The AUD/USD pair remains under pressure and trades on a defensive note around the 0.6660 mark during the Asian session on Friday. The prevalent US Dollar buying bias following the upbeat US economic data released supports the US Dollar and exerts pressure on AUD/USD. The major pair currently trades around 0.6665, losing 0.61% for the day.
The encouraging second-quarter US GDP growth, solid Durable Goods, and consistently tight labor market conditions suggest that the Federal Reserve (Fed) may decide to hike interest rates further. The US real Gross Domestic Product (GDP) rose at a 2.4% annualized rate in the second quarter, above the market estimate of 1.8% by a wide margin and following the 2% growth recorded in the first quarter.

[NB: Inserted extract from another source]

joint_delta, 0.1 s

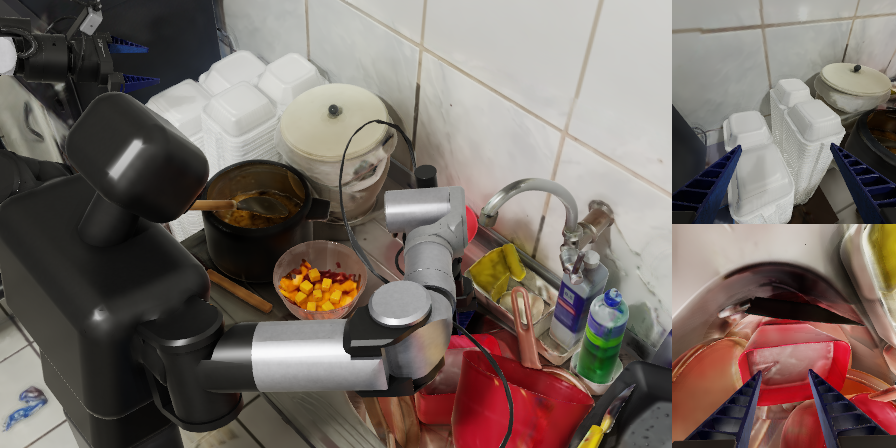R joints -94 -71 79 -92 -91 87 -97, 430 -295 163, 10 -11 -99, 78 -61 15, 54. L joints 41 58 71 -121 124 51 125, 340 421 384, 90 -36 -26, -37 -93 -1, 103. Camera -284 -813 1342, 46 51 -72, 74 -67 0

From a technical perspective, AUD/USD holds below the 50- and 100-hour Exponential Moving Averages (EMAs) on the one-hour chart, which means further downside looks favorable.

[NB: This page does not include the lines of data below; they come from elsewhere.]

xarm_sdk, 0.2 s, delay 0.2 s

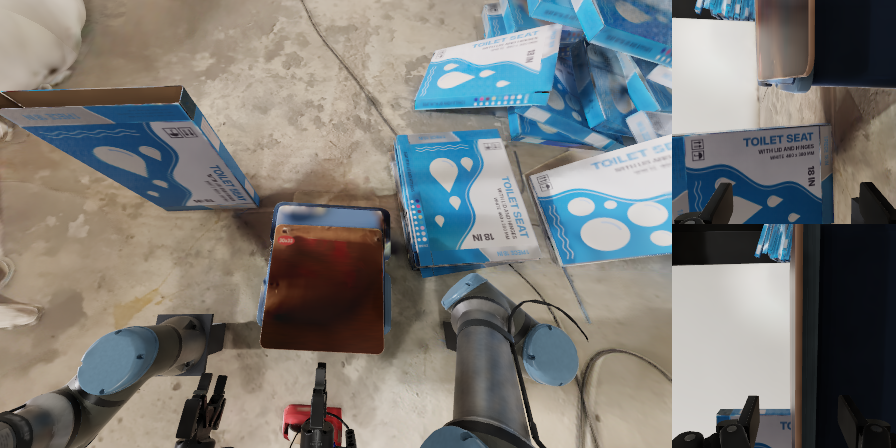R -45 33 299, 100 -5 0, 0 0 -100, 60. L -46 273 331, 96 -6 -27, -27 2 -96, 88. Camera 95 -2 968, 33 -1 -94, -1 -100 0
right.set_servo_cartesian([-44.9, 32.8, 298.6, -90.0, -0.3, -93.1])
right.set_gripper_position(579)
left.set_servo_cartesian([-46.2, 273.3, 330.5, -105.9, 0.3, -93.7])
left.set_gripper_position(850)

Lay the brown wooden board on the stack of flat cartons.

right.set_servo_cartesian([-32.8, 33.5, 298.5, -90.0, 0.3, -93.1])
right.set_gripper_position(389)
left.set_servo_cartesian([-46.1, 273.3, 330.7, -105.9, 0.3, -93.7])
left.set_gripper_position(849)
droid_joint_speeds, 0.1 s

That said, any intraday pullback below 0.6625 (Low of July 10) would expose the critical support level of the 0.6600 area, representing a psychological round mark and a low of July 6. Further south, the next stop of the AUD/USD is located at 0.6565 (Low of June 1) and finally at 0.6500 (a psychological round figure).
Looking at the upside, some follow-through buying towards a psychological round mark and a low of July 27, around 0.6700, will see a rally to the next barrier at 0.6740. The mentioned level highlights the confluence of a low on July 26 and the 50-hour EMA. Following that, AUD/USD has room to test the additional upside filter at 0.6755 (100-hour EMA) and 0.6795–0.6800 (a psychological mark, a high of July 25).
The Relative Strength Index (RSI) lines in the oversold condition and Moving Average Convergence Divergence (MACD) stands in the bearish territory, challenging the pair’s immediate downside for the time being.